Either way, you're adding roughly 10-50ms of latency per query. For the accuracy gain, that's nothing.

Before and After

Here's a real example from a codebase Q&A system I built. The query was: "How do I configure retry logic for failed API calls?"

Top 5 without reranking:

  1. "API client initialization and base URL configuration"
  2. "List of supported API endpoints"
  3. "Error codes and their meanings"
  4. "Rate limiting and quota management"
  5. "Logging configuration for HTTP requests"

All topically related to APIs. None of them actually about retry logic.

Top 5 with cross-encoder reranking:

  1. "Retry configuration: exponential backoff and max attempts"
  2. "Error codes and their meanings"
  3. "Circuit breaker pattern for external service calls"
  4. "Timeout settings for HTTP client"
  5. "Rate limiting and quota management"

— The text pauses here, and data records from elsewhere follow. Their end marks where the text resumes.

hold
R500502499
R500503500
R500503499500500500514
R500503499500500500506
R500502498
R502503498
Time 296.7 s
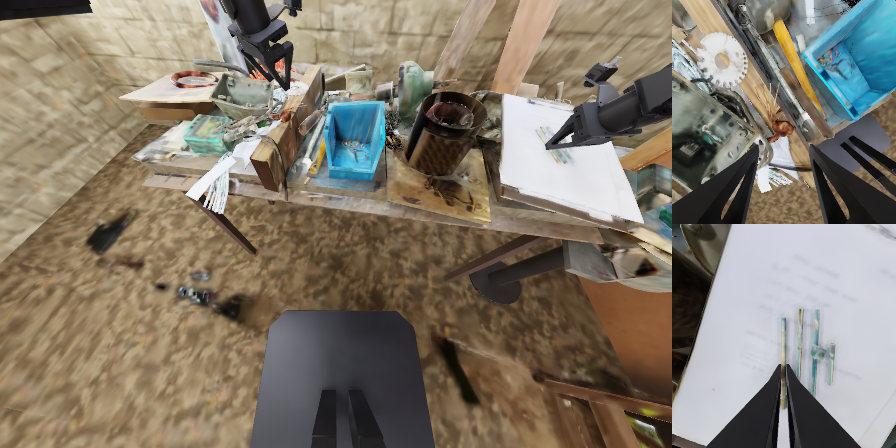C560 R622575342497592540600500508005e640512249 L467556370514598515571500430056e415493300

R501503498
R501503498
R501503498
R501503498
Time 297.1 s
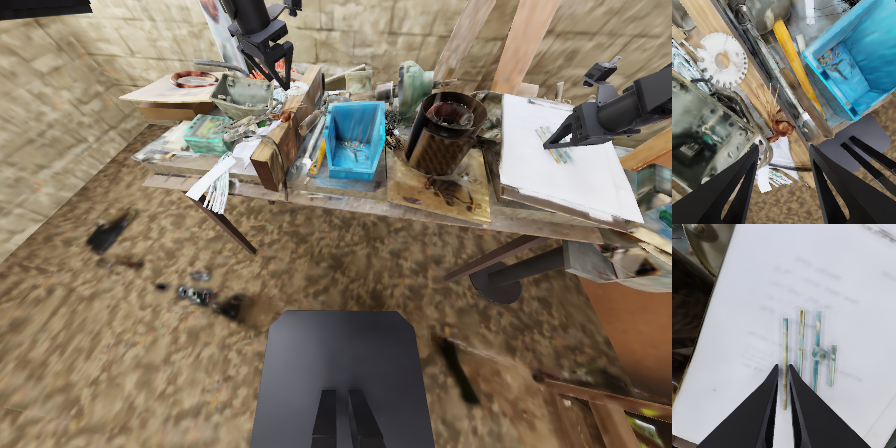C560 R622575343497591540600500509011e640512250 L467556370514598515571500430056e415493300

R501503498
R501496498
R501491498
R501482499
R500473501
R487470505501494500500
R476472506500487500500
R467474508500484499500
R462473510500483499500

The chunk about retry configuration was buried at position 14 in the original retrieval. The cross-encoder pulled it to position 1. That single reordering is the difference between a correct answer and a hallucinated one.

When to Use This

Always. I'm only half joking. If your RAG system returns more than 3 chunks to the LLM, you should be reranking. The cost is minimal: a small model that adds a few milliseconds of latency. The benefit is that your LLM gets better context, which means better answers, which means fewer hallucinations.

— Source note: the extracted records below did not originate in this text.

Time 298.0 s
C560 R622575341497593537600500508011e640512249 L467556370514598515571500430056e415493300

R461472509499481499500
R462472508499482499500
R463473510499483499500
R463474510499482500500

The only case where you might skip it is if you're doing simple keyword-style lookups where the top result from vector search is almost always correct. For queries that mix exact terms with semantic intent, consider pairing reranking with hybrid search to get the best of both worlds. For anything involving nuanced questions over complex documents, reranking is the move.

20 lines of code, 10-50ms added latency, dramatically better answers. Best trade-off in RAG engineering. If you want the LLM to return answers in a consistent format after reranking, look into structured output with JSON mode to enforce a schema on the generation step.